1. We think the learned Subordinate Judge is right in this case. It appears that when the summons was taken out on the first occasion the serving officer was informed by the agent of the defendants that they had gone to a village in Puducottah territory and the date when they would return was not known. He then affixed the summons to the door of the defendant's house. This was on the 14th November 1909. A second summons was issued in January 1910 and again the process server was informed by the agent of the defendants that they had gone 2 or 3 days previously to soma place in the Puducottah territory and it was not known when they would return. The peon thereupon again affixed the summons to the door of the defendant's house. The court then declared the defendants ex parte and proceeded with the suit. It is argued on behalf of the appellants that there is no order of the Subordinate Judge who heard the case declaring that there had been a sufficient service. But the whole record is not before us and the appellants did not take this objection before the lower Court and there is no statement to that effect in their affidavits. We are, therefore, unable to say that this contention is well founded in fact.

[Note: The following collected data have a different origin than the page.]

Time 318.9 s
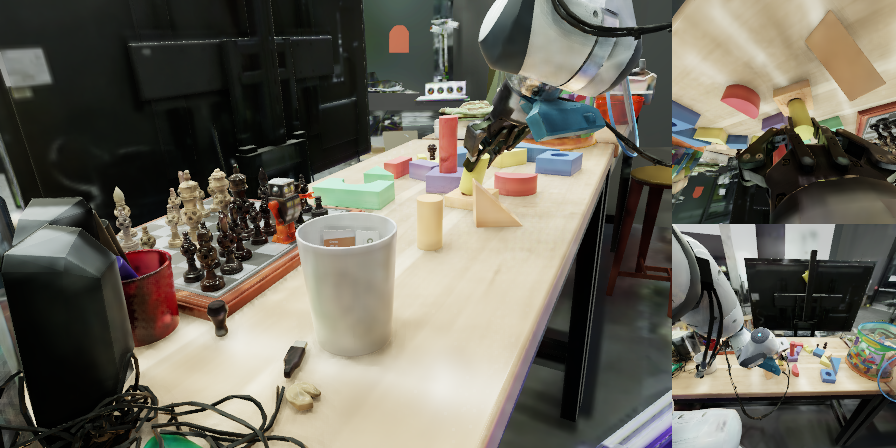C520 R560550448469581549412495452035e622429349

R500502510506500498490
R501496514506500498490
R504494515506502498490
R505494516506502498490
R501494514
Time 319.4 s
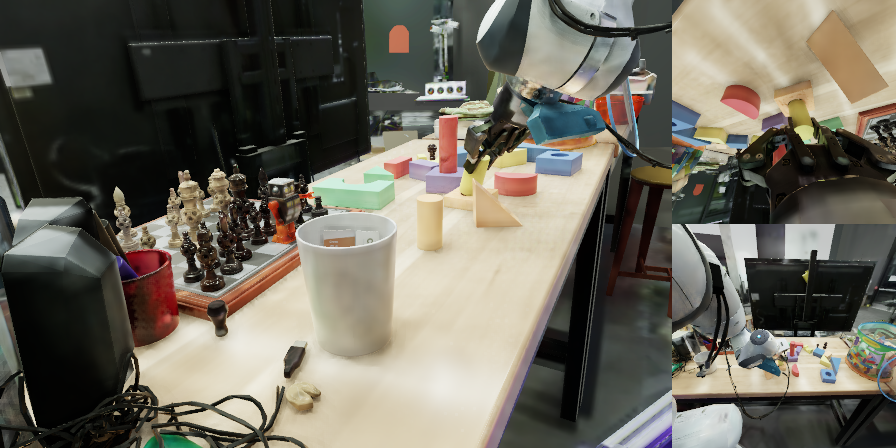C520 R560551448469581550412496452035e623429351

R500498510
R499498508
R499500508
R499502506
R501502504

2. Upon the facts of the case, the lower Court was right in holding that there was due service of the summons on the defendants. No doubt service ought primarily to be made on the defendants personally and every reasonable effort should be made to effect such service. But if it appears that reasonable efforts have been made to effect personal service but without success the Code of Civil Procedure permits of the summon's being affixed to the outer door of the residence of the defendants. When the officer is justified is taking the latter step such service would not be open to objection. Here the peon was informed that the defendants had gone to a village in the territory of Puducottah and he had no reason to disbelieve the statement of the defendants' agent that it was not known when they would return and the defendants' own affidavits show that they were about that time going from village to village in the territory of Puducottah. The peon relying on the statement of the defendants' Kariasthar was justified in affixing the copy to the outer door of the defendants' residence. It is argued by the learned vakil for the appellants, that summons ought to have been sent to Puducottah and he relies on Abraham Pillai v. Donald Smith I.L.R. (1906) M. 324, as authority for this proposition. But Section 89 of the Code of Civil Procedure, 1882, on which reliance is placed in that case, deals with cases in which the defendants reside out of British India and if the learned Judge meant to lay down a general proposition to the effect that when summons is taken to a defendant's place of residence in British India but he is away in a foreign territory for a temporary purpose, then the court must act-under the section of the Code which lays down the mode for effecting service in a foreign territory, we should, with all respect, dissent from such a view. On the other hand, the ruling in Sankaralinga Mudali v. Rathnasabapathi Mudali I.L.R. (1897) M. 324, in our opinion, lays down the law correctly.
3. It also appears that the defendants knew as fat as back as the 6th November 1909, all about the institution of the present suit.
4. The appeals are dismissed with costs.